Rajd Motocyklowy Pamięci Żołnierzy Ofiar Katastrofy 2010. Śladami Generała Bronisława Kwiatkowskiego 19.08.2023.
Artykuł Benedykta Popka, który ukazał się w ostatnim nr Przeglądu Kolbuszowskiego.
- Jeśli chcesz być dobrym dowódcą spraw, żeby wojsko szło za tobą, a nie pędź je przed sobą. Ta stara rzymska maksyma wojskowa nie straciła na swej aktualności. Można ją stosować również w obecnych czasach, żeby rozpoznać dobrego dowódcę.
Rajd śladami generała
Generał Bronisław Kwiatkowski sprawiał, że wojsko szło za nim. Choćby w ogień. Jako dowódca różnych jednostek był bardzo lubiany przez żołnierzy. Wysoko ceniony przez zwierzchników. Szanowany przez cywilów. Tak samo było podczas powierzonych mu misji zagranicznych. Po ponad dziesięciu latach od tragicznej śmierci żołnierze, którzy mieli z nim kontakt wspominają go bardzo pozytywnie. Ale nie tylko wspominają. Czczą jego pamięć. Wszędzie tam, gdzie służył. Również tam gdzie się urodził, czyli we wsi Mazury w powiecie kolbuszowskim. Obecnie tamtejsza Szkoła Podstawowa nosi jego imię. Jest Izba Pamięci generała-patrona szkoły, takie swego rodzaju muzeum, sztandar oraz pomnik. Dla wielu mieszkańców wioski był nie tylko wybitnym rodakiem, ale też bohaterem narodowym, który poległ jako żołnierz w zamachu nad lotniskiem w Smoleńsku. W Rosji, rządzonej przez Putina. Tego samego, który najechał i zmasakrował Czeczenię, Gruzję oraz wielu demokratycznych przeciwników w swym kraju. A obecnie masakruje Ukraińców i równa z ziemią ich kraj.

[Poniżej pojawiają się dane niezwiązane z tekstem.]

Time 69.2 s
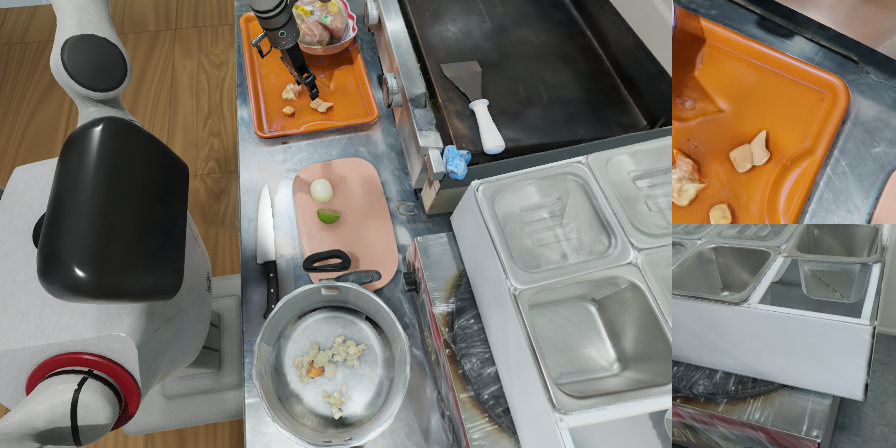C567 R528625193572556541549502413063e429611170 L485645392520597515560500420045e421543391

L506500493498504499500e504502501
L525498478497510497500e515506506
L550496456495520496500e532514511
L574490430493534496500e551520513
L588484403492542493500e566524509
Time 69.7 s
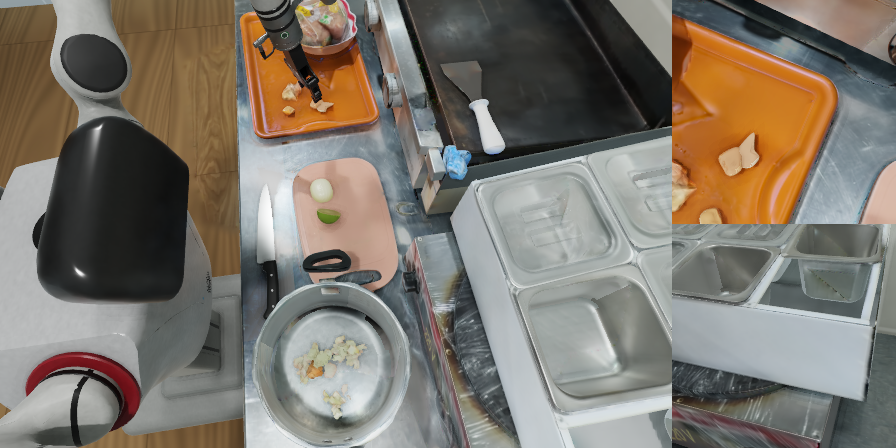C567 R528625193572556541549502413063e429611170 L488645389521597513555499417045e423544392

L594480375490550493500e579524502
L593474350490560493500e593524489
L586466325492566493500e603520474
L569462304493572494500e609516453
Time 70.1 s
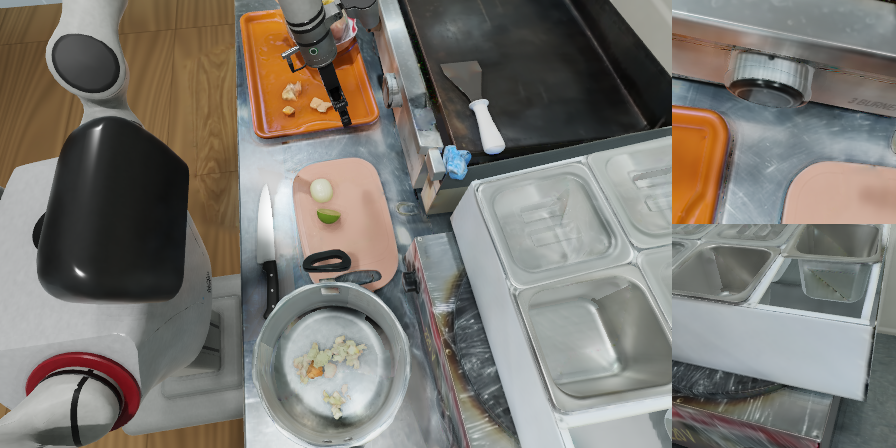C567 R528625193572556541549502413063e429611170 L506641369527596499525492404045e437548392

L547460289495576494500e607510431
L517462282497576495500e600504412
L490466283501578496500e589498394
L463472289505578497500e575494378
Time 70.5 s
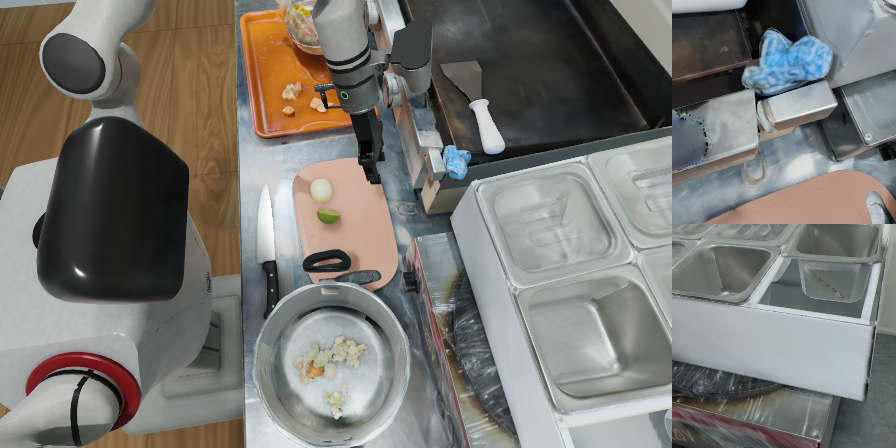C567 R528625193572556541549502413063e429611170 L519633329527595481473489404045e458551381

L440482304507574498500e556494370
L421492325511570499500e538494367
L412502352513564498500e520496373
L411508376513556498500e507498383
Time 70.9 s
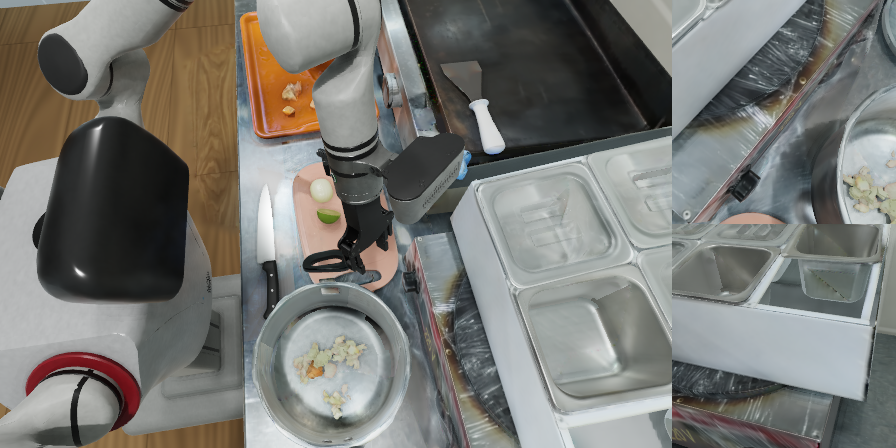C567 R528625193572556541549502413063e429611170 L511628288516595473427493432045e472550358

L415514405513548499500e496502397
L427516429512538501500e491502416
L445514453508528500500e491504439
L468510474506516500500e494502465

Od czterech lat motocykliści związani z wojskiem organizują „Rajd Pamięci Żołnierzy Ofiar Katastrofy 2010”. Za każdym razem poświęcany jest innej osobie. Ten, który odbywał się w dniach 11-20 sierpnia tego roku podążał śladami gen. Bronisława Kwiatkowskiego. A więc trasą: Warszawa – Ossów – Bydgoszcz – Żagań – Wrocław – Kraków – Krasiczyn – Mazury – Warszawa.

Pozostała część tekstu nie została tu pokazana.